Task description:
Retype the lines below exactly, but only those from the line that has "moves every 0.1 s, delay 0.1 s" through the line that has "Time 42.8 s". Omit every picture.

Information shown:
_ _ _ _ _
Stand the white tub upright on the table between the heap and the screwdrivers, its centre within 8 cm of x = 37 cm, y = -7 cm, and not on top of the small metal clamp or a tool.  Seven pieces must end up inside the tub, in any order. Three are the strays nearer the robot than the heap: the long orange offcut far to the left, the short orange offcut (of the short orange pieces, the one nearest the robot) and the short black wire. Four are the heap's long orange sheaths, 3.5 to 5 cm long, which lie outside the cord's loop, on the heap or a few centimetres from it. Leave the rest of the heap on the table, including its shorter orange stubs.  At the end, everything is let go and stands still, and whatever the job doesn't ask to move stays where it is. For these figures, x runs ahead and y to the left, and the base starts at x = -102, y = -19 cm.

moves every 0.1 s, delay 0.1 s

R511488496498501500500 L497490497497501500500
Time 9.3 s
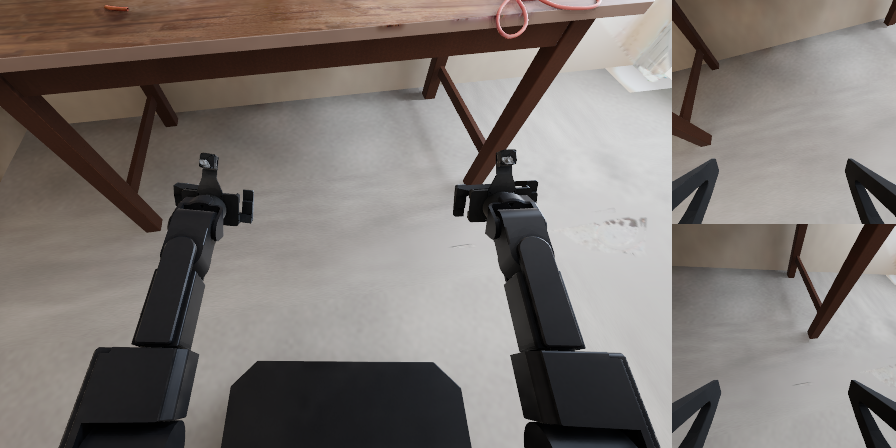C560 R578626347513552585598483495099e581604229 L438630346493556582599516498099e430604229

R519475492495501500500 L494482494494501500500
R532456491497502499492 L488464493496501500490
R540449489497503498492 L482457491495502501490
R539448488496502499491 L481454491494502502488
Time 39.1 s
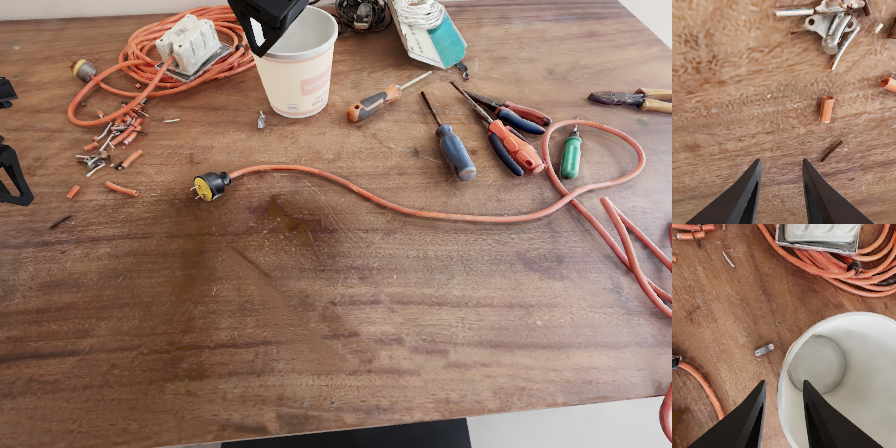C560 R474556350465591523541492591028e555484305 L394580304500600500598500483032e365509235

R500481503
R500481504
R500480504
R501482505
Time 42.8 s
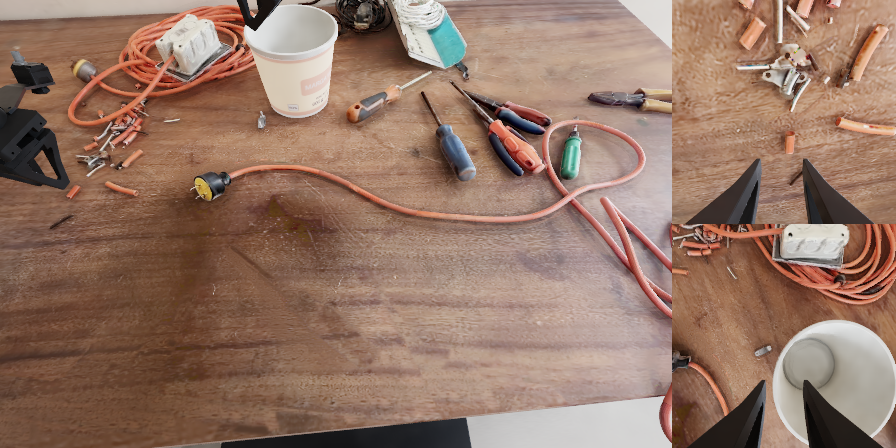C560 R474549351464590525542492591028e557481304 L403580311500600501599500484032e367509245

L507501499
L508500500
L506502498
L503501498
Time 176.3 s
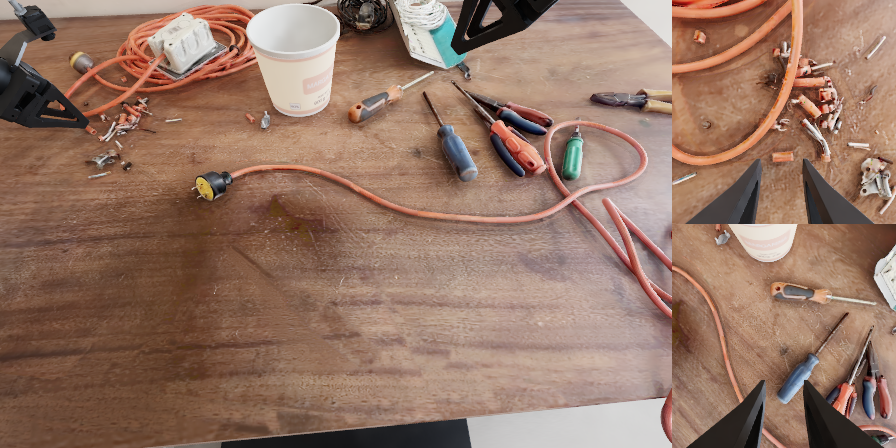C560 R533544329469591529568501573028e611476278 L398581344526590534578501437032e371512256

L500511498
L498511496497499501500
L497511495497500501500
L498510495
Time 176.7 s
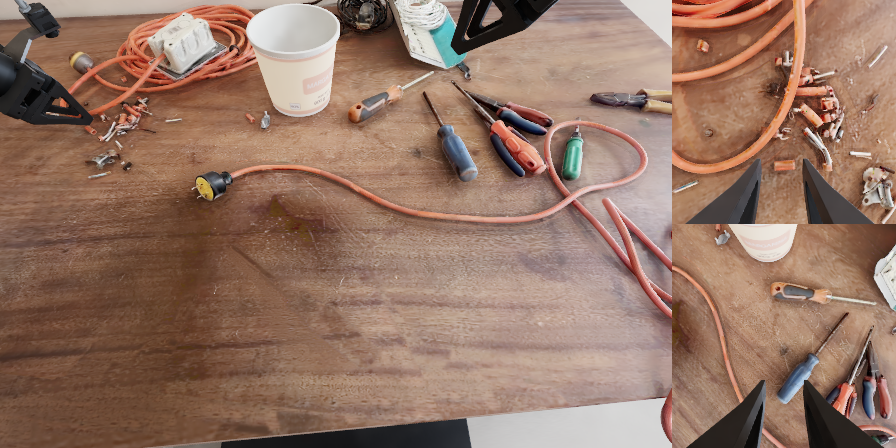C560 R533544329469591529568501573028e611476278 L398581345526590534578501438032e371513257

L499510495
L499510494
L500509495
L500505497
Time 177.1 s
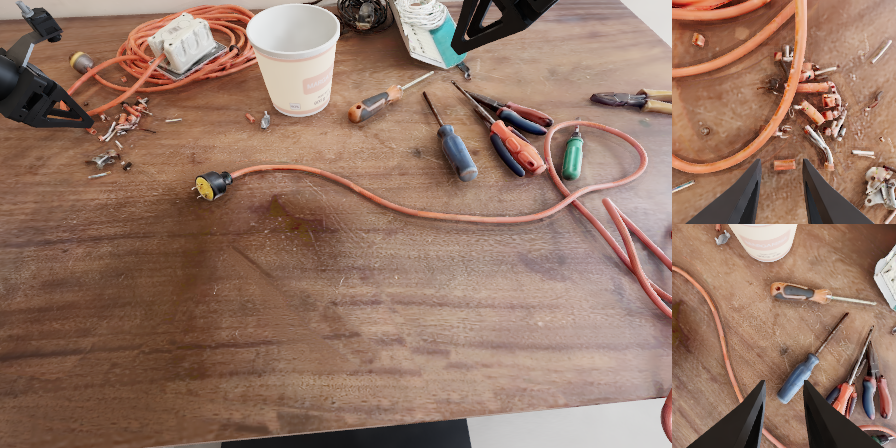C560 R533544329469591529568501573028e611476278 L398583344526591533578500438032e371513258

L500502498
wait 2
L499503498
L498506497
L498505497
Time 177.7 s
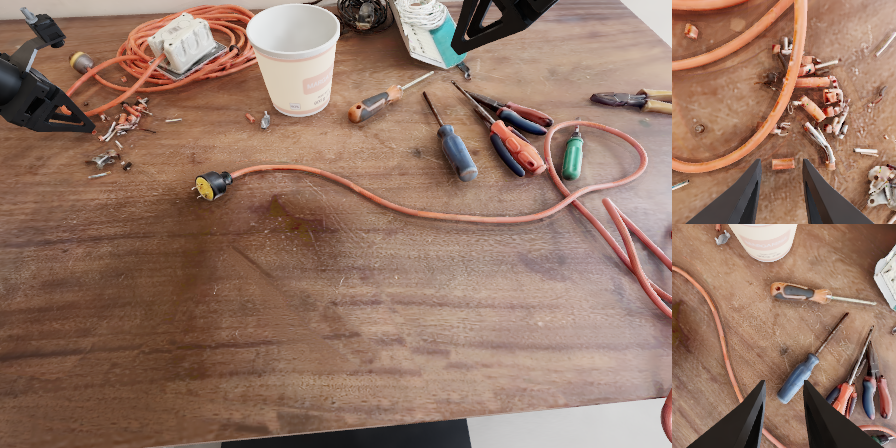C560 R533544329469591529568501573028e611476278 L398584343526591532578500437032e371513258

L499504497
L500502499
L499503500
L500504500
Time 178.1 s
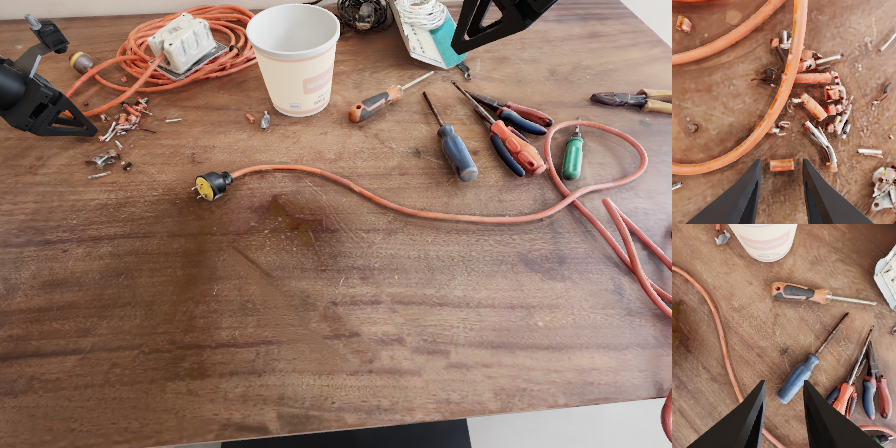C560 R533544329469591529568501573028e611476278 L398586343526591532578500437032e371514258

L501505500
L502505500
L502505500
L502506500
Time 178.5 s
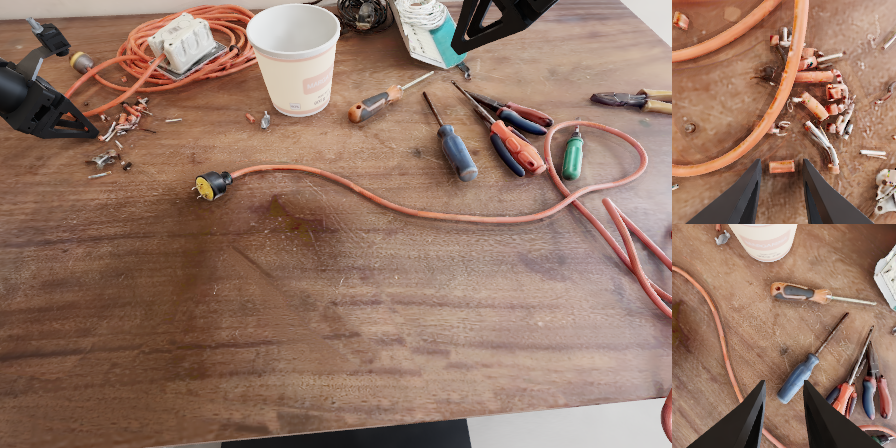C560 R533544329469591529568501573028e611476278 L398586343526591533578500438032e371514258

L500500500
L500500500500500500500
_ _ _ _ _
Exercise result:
moves every 0.1 s, delay 0.1 s

R511488496498501500500 L497490497497501500500
Time 9.3 s
C560 R578626347513552585598483495099e581604229 L438630346493556582599516498099e430604229

R519475492495501500500 L494482494494501500500
R532456491497502499492 L488464493496501500490
R540449489497503498492 L482457491495502501490
R539448488496502499491 L481454491494502502488
Time 39.1 s
C560 R474556350465591523541492591028e555484305 L394580304500600500598500483032e365509235

R500481503
R500481504
R500480504
R501482505
Time 42.8 s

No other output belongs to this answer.